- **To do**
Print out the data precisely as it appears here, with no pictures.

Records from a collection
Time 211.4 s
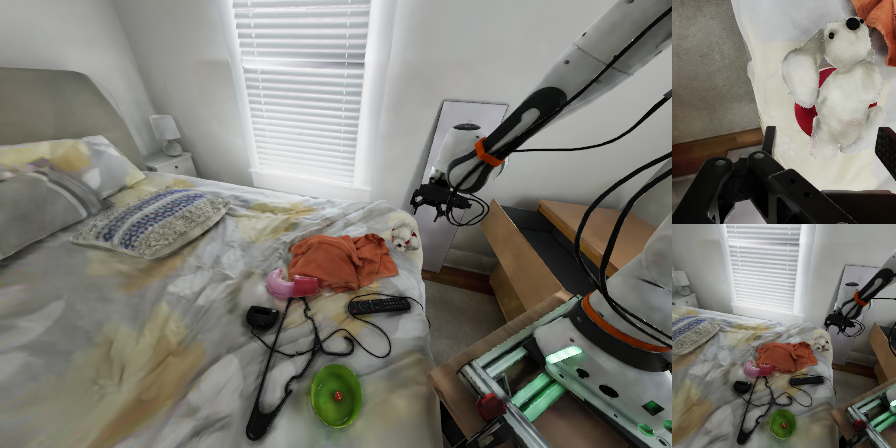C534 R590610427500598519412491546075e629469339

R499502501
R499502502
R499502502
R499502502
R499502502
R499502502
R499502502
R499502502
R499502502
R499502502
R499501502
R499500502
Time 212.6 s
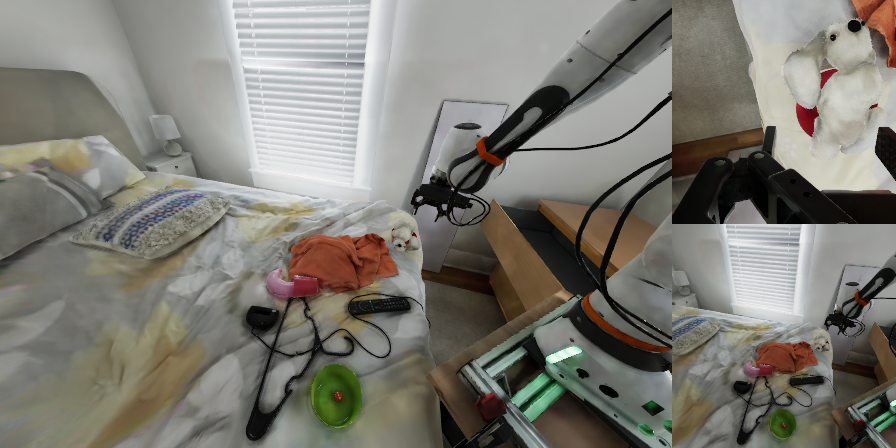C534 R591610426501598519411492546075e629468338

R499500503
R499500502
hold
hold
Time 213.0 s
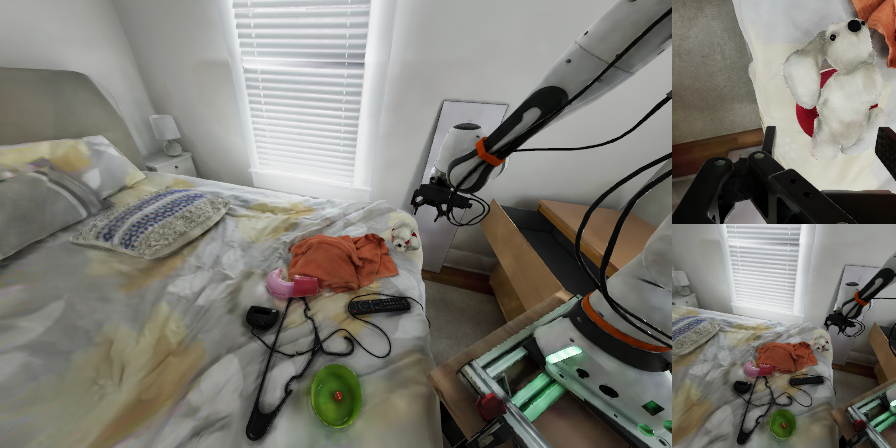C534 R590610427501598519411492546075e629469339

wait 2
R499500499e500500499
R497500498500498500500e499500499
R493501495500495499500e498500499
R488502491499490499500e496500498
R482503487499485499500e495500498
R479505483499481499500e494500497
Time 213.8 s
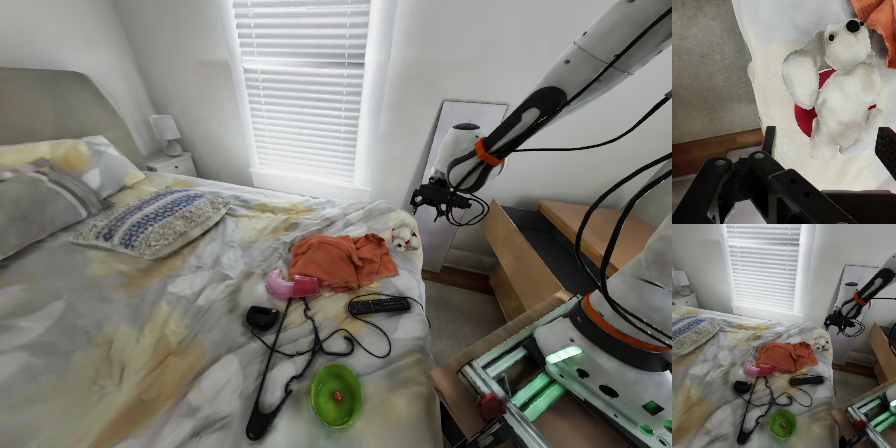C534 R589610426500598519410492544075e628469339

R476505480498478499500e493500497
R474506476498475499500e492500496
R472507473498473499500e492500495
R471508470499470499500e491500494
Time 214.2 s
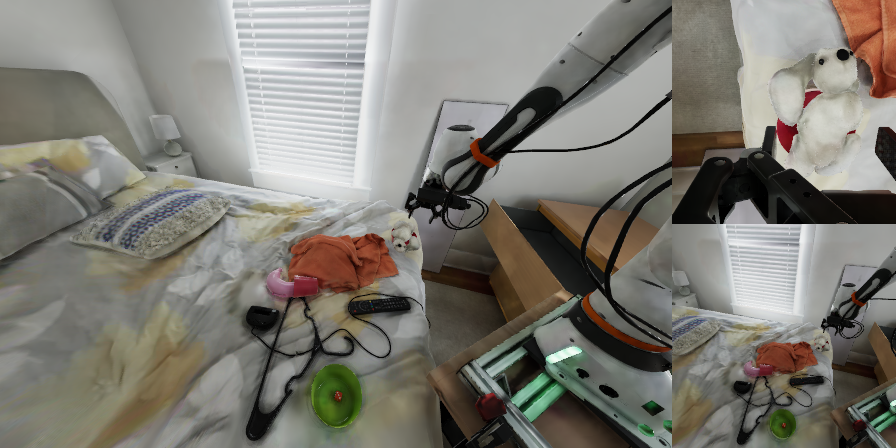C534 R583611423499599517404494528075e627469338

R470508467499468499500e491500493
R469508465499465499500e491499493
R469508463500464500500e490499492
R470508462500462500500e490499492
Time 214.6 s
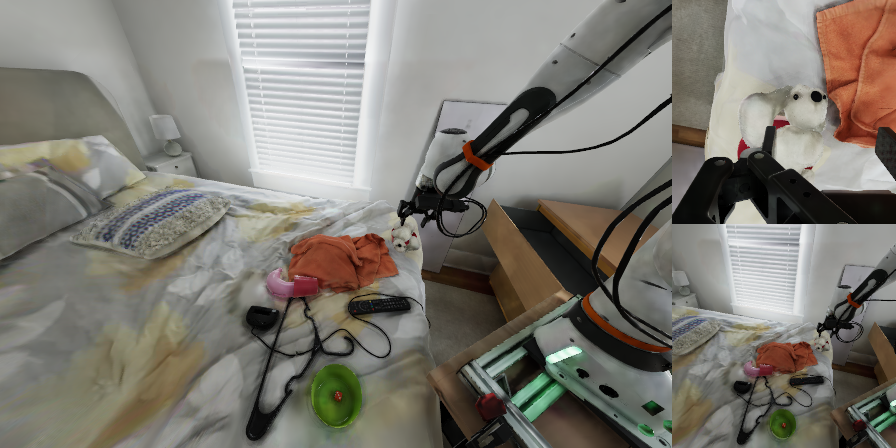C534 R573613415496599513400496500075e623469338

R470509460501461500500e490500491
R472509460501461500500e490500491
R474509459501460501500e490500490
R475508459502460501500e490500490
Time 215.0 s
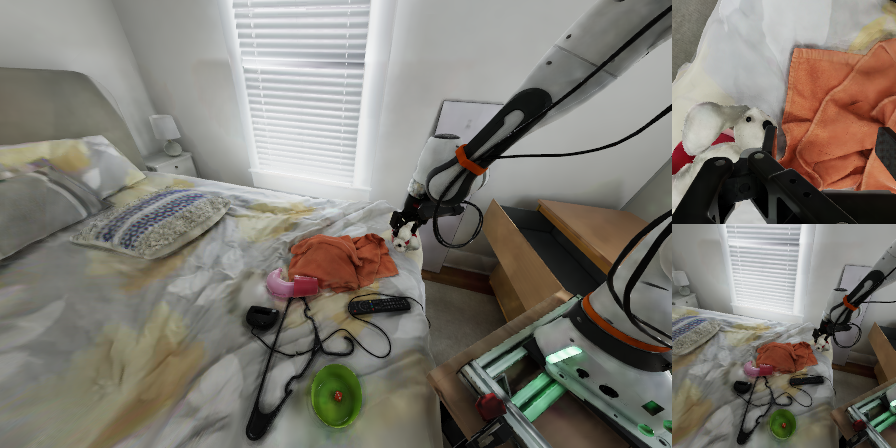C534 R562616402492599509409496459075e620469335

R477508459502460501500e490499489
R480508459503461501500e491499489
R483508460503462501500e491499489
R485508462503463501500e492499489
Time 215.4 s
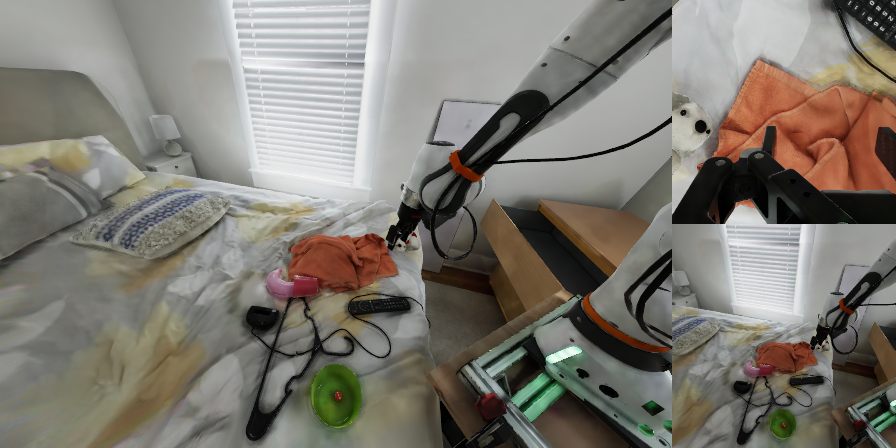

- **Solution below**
Time 211.4 s
C534 R590610427500598519412491546075e629469339

R499502501
R499502502
R499502502
R499502502
R499502502
R499502502
R499502502
R499502502
R499502502
R499502502
R499501502
R499500502
Time 212.6 s
C534 R591610426501598519411492546075e629468338

R499500503
R499500502
hold
hold
Time 213.0 s
C534 R590610427501598519411492546075e629469339

wait 2
R499500499e500500499
R497500498500498500500e499500499
R493501495500495499500e498500499
R488502491499490499500e496500498
R482503487499485499500e495500498
R479505483499481499500e494500497
Time 213.8 s
C534 R589610426500598519410492544075e628469339

R476505480498478499500e493500497
R474506476498475499500e492500496
R472507473498473499500e492500495
R471508470499470499500e491500494
Time 214.2 s
C534 R583611423499599517404494528075e627469338

R470508467499468499500e491500493
R469508465499465499500e491499493
R469508463500464500500e490499492
R470508462500462500500e490499492
Time 214.6 s
C534 R573613415496599513400496500075e623469338

R470509460501461500500e490500491
R472509460501461500500e490500491
R474509459501460501500e490500490
R475508459502460501500e490500490
Time 215.0 s
C534 R562616402492599509409496459075e620469335

R477508459502460501500e490499489
R480508459503461501500e491499489
R483508460503462501500e491499489
R485508462503463501500e492499489
Time 215.4 s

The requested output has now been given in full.